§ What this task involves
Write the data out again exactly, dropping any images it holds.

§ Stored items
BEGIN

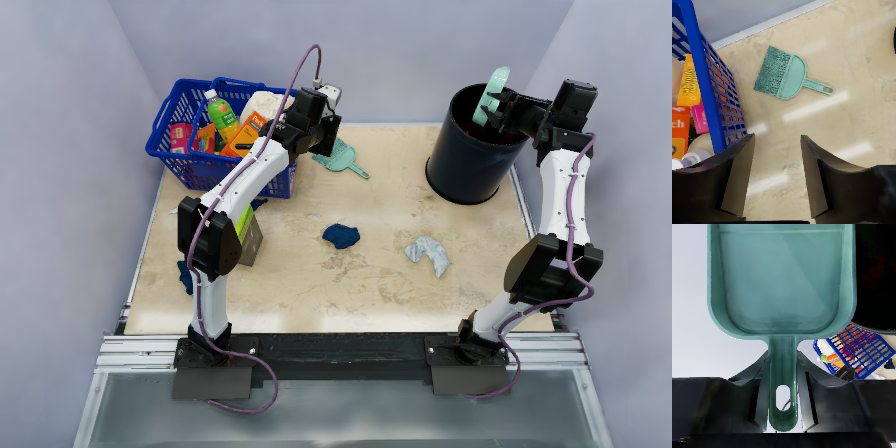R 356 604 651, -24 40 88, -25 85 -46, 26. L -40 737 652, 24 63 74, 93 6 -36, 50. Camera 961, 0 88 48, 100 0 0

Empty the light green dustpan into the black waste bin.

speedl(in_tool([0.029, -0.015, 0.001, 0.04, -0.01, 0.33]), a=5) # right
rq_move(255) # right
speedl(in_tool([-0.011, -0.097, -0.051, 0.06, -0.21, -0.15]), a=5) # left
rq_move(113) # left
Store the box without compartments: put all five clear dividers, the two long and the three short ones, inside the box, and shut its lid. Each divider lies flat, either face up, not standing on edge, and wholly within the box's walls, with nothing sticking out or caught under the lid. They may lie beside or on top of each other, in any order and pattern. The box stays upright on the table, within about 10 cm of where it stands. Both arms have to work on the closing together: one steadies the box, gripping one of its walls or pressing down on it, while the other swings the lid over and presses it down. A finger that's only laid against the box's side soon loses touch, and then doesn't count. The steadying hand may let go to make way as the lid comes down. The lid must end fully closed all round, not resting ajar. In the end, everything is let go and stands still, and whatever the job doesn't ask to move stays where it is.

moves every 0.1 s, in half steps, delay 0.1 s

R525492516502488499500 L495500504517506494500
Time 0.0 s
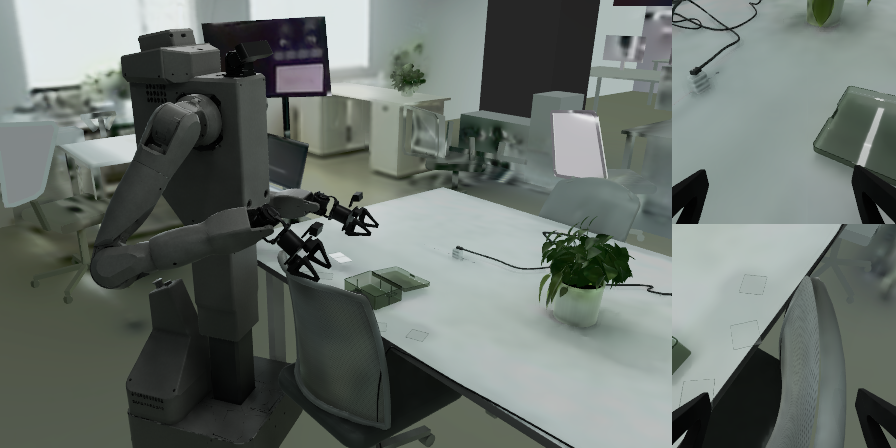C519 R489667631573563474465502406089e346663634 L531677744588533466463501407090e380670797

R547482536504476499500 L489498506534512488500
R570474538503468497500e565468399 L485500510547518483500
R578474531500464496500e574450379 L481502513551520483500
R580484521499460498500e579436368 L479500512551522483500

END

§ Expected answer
R 356 604 651, -24 40 88, -25 85 -46, 26. L -40 737 652, 24 63 74, 93 6 -36, 50. Camera 961, 0 88 48, 100 0 0

Empty the light green dustpan into the black waste bin.

speedl(in_tool([0.029, -0.015, 0.001, 0.04, -0.01, 0.33]), a=5) # right
rq_move(255) # right
speedl(in_tool([-0.011, -0.097, -0.051, 0.06, -0.21, -0.15]), a=5) # left
rq_move(113) # left
Store the box without compartments: put all five clear dividers, the two long and the three short ones, inside the box, and shut its lid. Each divider lies flat, either face up, not standing on edge, and wholly within the box's walls, with nothing sticking out or caught under the lid. They may lie beside or on top of each other, in any order and pattern. The box stays upright on the table, within about 10 cm of where it stands. Both arms have to work on the closing together: one steadies the box, gripping one of its walls or pressing down on it, while the other swings the lid over and presses it down. A finger that's only laid against the box's side soon loses touch, and then doesn't count. The steadying hand may let go to make way as the lid comes down. The lid must end fully closed all round, not resting ajar. In the end, everything is let go and stands still, and whatever the job doesn't ask to move stays where it is.

moves every 0.1 s, in half steps, delay 0.1 s

R525492516502488499500 L495500504517506494500
Time 0.0 s
C519 R489667631573563474465502406089e346663634 L531677744588533466463501407090e380670797

R547482536504476499500 L489498506534512488500
R570474538503468497500e565468399 L485500510547518483500
R578474531500464496500e574450379 L481502513551520483500
R580484521499460498500e579436368 L479500512551522483500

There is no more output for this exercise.